RYU TAKEOCA BLOG
武岡 隆のブログ
本、活字、日本語、物語、記憶、時間。
日々の中でふと立ち止まったことを、武岡 隆の言葉で静かに綴ります。
登場人物が言い直す一語
「心配した。いや、気になっただけだ」この台詞で私が気になるのは、言い直したあとの「気になった」より、引っ込められた「心配した」のほうである。
人物はなぜ、その一語を言い過ぎたと感じたのか。訂正された語には、整えてから口にした台詞とは別のものが残る。文章であれば、「心配した」を消して「気になった」と書き直せる。
読む側に最初の語を見せないこともできる。会話はそうはいかない。一度発した音は、言い直しても相手に届いたままである。
訂正は置き換えではなく、先の語に次の語を重ねる行為になる。初めから「気になっていた」とだけ言えば、人物の態度はそれなりに整う。相手を意識していたことも伝わるし、踏み込みすぎない距離も保てる。
そこへ「心配した」を先に置くと、本人が隠そうとした関わりの深さまで台詞に入ってくる。言い直しは情報を減らすようでいて、実際には一語分を増やしている。
「心配」と「気になる」は、辞書の上で遠く離れた語ではない。それでも人物にとっては、同じ強さではないのだろう。

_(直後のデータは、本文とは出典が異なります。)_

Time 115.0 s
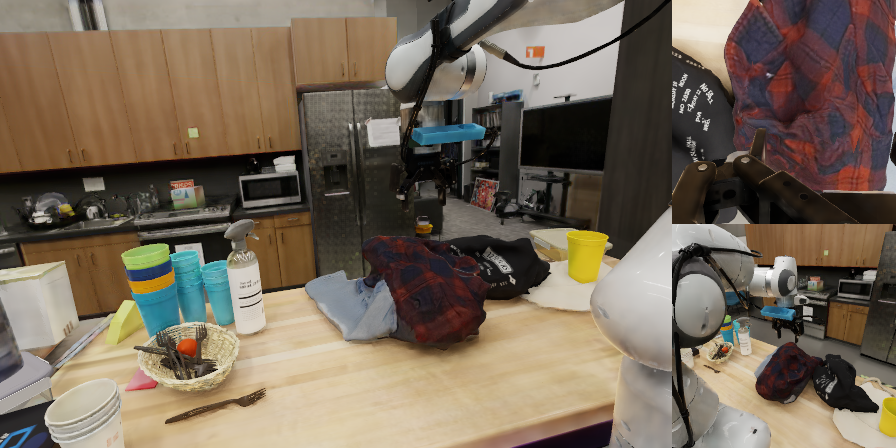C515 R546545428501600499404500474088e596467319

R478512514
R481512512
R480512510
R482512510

「心配した」では相手を大切に思っていることが出すぎるのかもしれない。
あるいは、相手のことを分かったように聞こえるのを避けたいのかもしれない。どこを言い過ぎと判断したかによって、二人の間にある距離が変わる。そして、その判断は話し手だけでは決まらない。
誰に聞かれているかが、言い直す語を選ばせる。同じ気持ちを述べる場合でも、近づきたい相手と、これ以上近づかれたくない相手とでは、引っ込めたくなる一語が違う。
訂正は語の精度を上げるためだけでなく、相手に渡してよい自分の量を調整するためにも使われる。言い直すまでの長さにも差がある。「心配した。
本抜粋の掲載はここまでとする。